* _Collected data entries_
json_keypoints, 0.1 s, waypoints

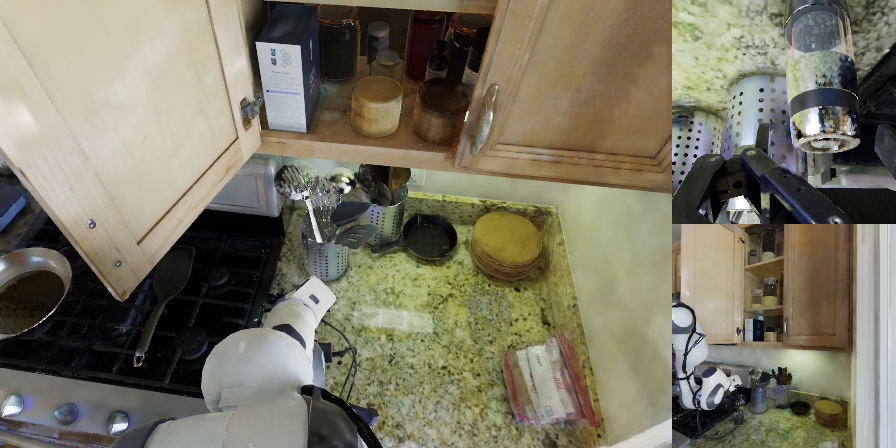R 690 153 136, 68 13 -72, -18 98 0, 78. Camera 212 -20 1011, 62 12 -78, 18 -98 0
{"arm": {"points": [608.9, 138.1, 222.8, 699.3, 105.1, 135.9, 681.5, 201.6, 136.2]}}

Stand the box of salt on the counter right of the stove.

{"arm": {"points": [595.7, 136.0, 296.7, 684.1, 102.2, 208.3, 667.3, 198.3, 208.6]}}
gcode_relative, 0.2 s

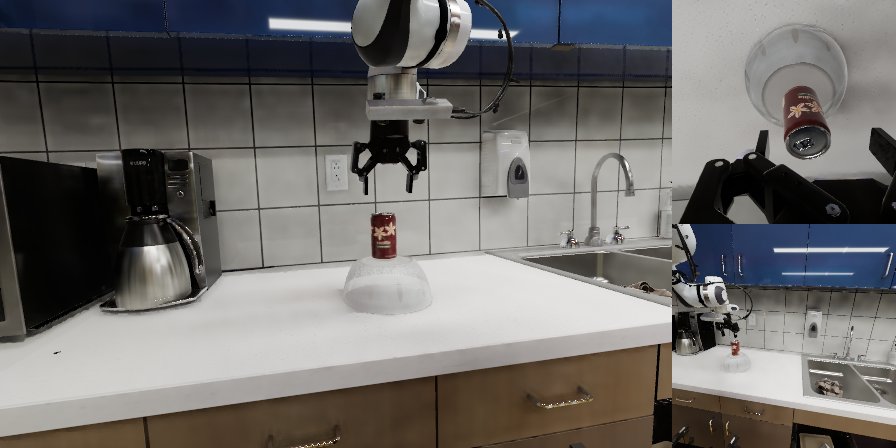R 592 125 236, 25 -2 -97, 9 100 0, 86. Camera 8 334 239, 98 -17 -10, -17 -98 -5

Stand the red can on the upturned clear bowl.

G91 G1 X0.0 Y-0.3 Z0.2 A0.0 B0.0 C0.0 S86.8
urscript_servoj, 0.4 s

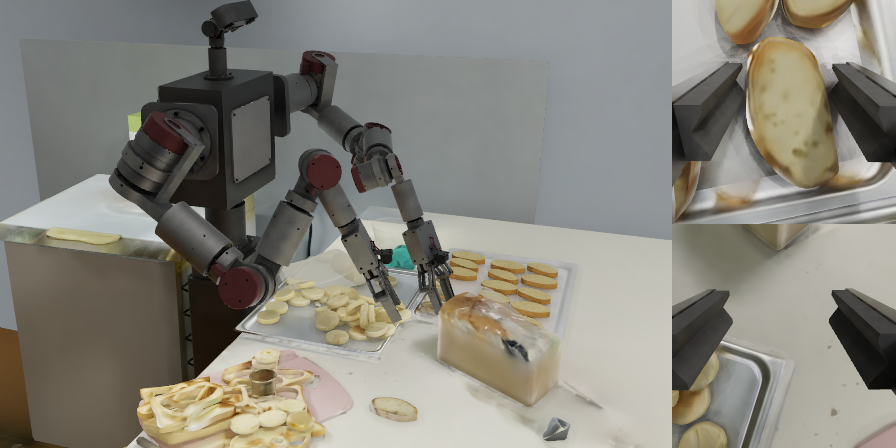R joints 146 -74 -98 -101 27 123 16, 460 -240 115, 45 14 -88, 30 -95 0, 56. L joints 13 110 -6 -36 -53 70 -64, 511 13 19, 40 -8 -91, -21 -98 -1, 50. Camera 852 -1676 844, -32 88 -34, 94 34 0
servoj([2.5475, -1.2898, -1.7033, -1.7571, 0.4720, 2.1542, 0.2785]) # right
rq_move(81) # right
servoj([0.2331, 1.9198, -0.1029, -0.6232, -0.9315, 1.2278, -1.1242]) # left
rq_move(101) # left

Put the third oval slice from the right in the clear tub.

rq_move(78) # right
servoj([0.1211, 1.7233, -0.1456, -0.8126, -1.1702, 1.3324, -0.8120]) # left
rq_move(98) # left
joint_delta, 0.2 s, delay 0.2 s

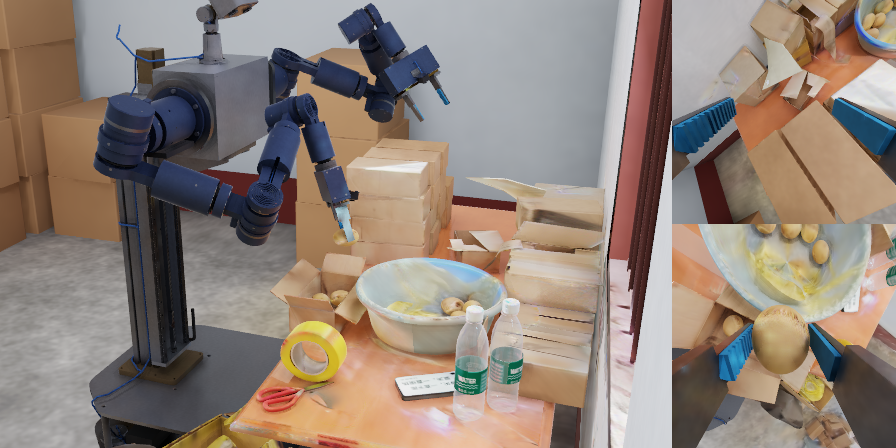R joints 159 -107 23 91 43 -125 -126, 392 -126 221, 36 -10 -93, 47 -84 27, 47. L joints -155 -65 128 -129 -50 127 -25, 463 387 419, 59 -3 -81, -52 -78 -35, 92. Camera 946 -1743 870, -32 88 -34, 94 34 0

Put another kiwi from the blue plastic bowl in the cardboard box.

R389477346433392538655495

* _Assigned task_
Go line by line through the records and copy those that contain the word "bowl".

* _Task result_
Stand the red can on the upturned clear bowl.
Put another kiwi from the blue plastic bowl in the cardboard box.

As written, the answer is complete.